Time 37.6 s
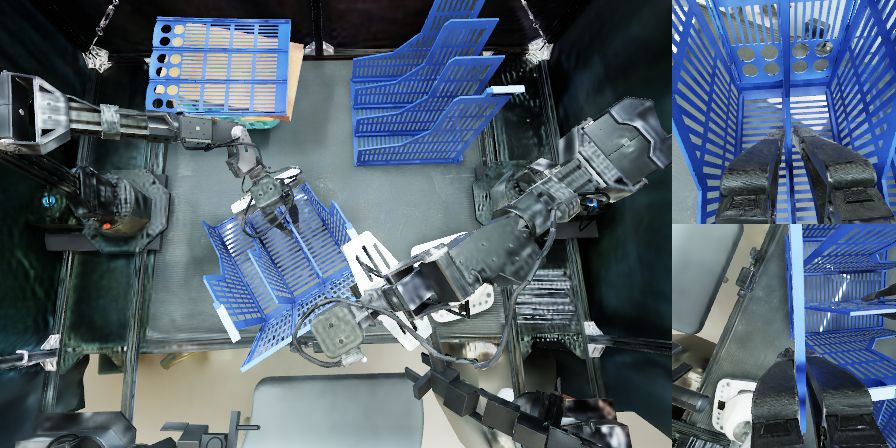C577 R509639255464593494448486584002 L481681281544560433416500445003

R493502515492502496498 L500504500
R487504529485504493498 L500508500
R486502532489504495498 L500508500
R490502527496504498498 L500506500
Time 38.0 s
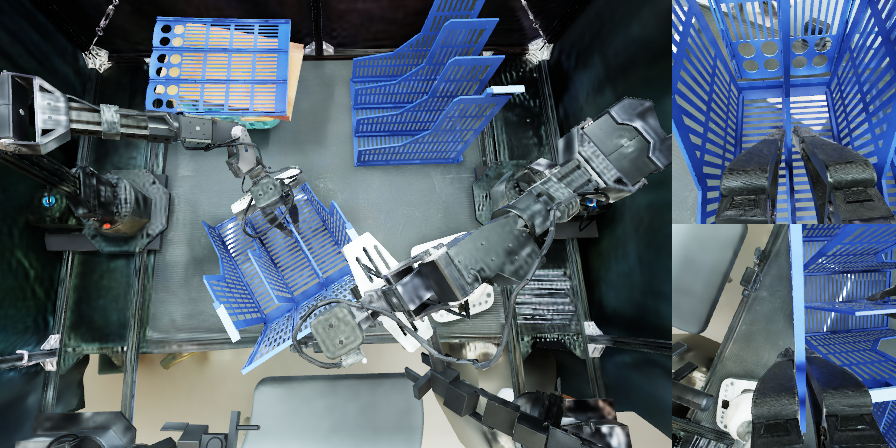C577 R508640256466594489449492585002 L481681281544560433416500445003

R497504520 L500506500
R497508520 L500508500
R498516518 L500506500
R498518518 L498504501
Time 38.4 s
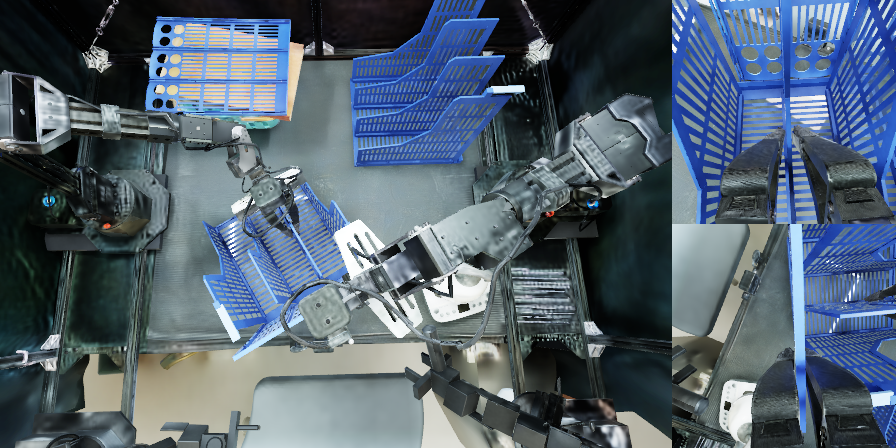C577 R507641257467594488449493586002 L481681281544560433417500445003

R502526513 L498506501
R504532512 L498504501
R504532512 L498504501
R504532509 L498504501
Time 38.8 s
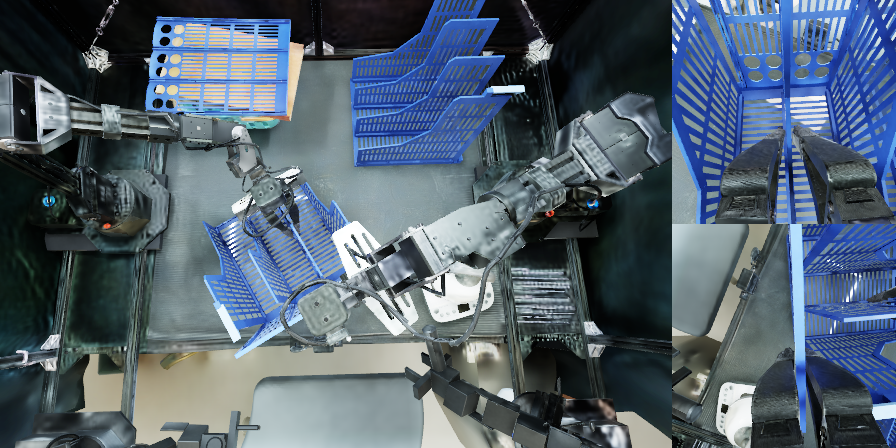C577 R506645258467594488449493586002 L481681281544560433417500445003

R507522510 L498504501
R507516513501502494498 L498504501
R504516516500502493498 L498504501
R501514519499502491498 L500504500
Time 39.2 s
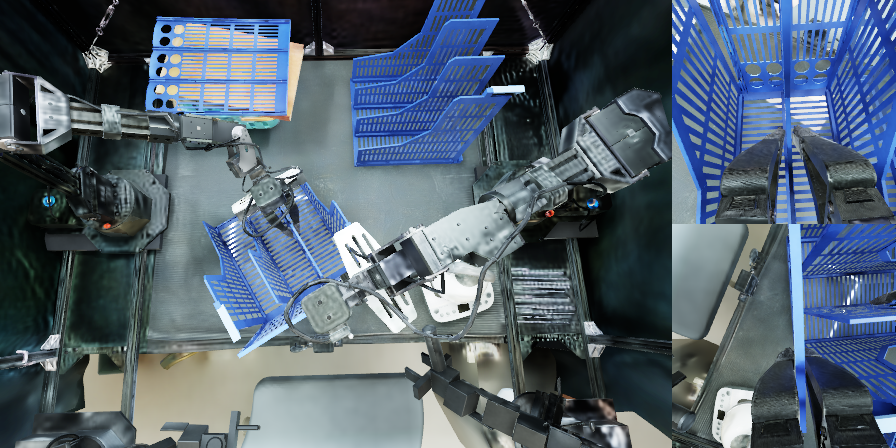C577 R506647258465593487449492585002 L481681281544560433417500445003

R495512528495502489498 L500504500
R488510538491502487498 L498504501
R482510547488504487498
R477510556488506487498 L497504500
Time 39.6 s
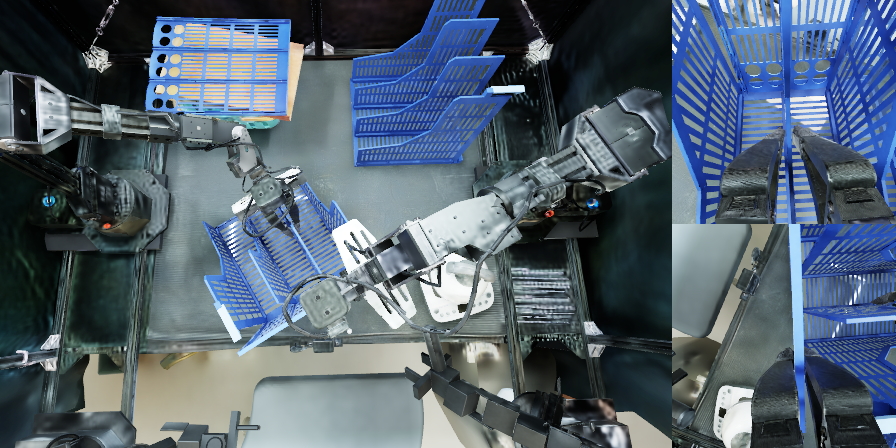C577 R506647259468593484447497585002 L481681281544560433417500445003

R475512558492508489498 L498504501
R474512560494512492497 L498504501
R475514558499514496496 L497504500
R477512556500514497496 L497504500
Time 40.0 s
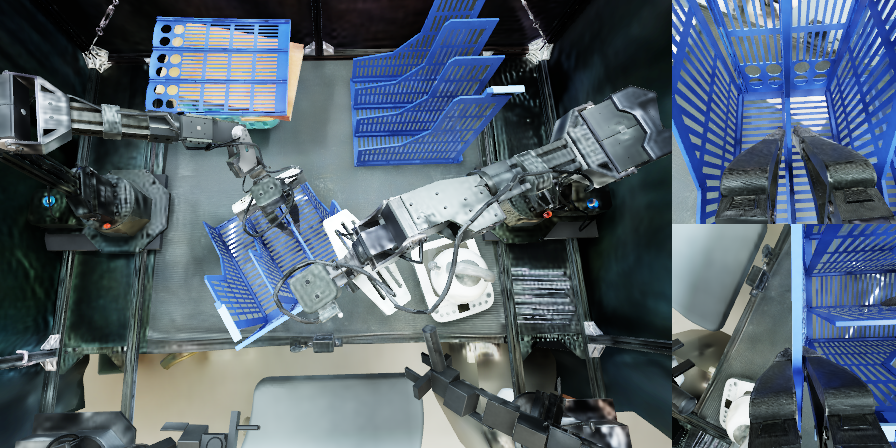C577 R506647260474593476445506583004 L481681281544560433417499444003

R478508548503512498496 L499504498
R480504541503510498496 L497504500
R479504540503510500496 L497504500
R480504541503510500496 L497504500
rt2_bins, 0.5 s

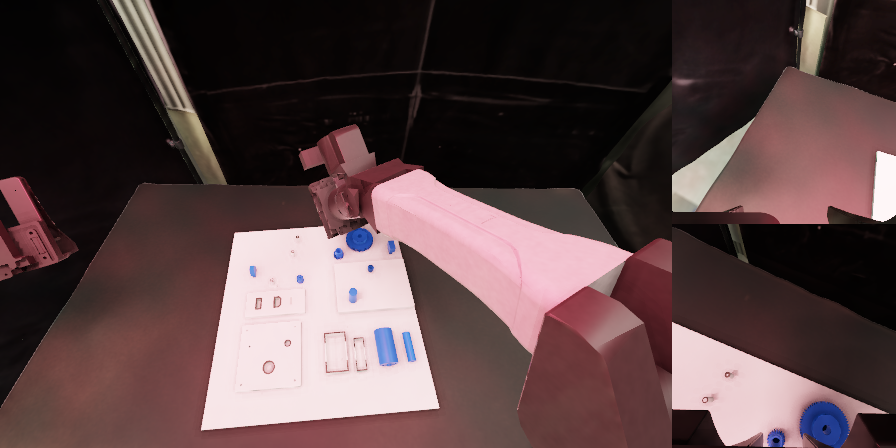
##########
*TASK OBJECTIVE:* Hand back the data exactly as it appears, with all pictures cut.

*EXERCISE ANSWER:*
Time 37.6 s
C577 R509639255464593494448486584002 L481681281544560433416500445003

R493502515492502496498 L500504500
R487504529485504493498 L500508500
R486502532489504495498 L500508500
R490502527496504498498 L500506500
Time 38.0 s
C577 R508640256466594489449492585002 L481681281544560433416500445003

R497504520 L500506500
R497508520 L500508500
R498516518 L500506500
R498518518 L498504501
Time 38.4 s
C577 R507641257467594488449493586002 L481681281544560433417500445003

R502526513 L498506501
R504532512 L498504501
R504532512 L498504501
R504532509 L498504501
Time 38.8 s
C577 R506645258467594488449493586002 L481681281544560433417500445003

R507522510 L498504501
R507516513501502494498 L498504501
R504516516500502493498 L498504501
R501514519499502491498 L500504500
Time 39.2 s
C577 R506647258465593487449492585002 L481681281544560433417500445003

R495512528495502489498 L500504500
R488510538491502487498 L498504501
R482510547488504487498
R477510556488506487498 L497504500
Time 39.6 s
C577 R506647259468593484447497585002 L481681281544560433417500445003

R475512558492508489498 L498504501
R474512560494512492497 L498504501
R475514558499514496496 L497504500
R477512556500514497496 L497504500
Time 40.0 s
C577 R506647260474593476445506583004 L481681281544560433417499444003

R478508548503512498496 L499504498
R480504541503510498496 L497504500
R479504540503510500496 L497504500
R480504541503510500496 L497504500
rt2_bins, 0.5 s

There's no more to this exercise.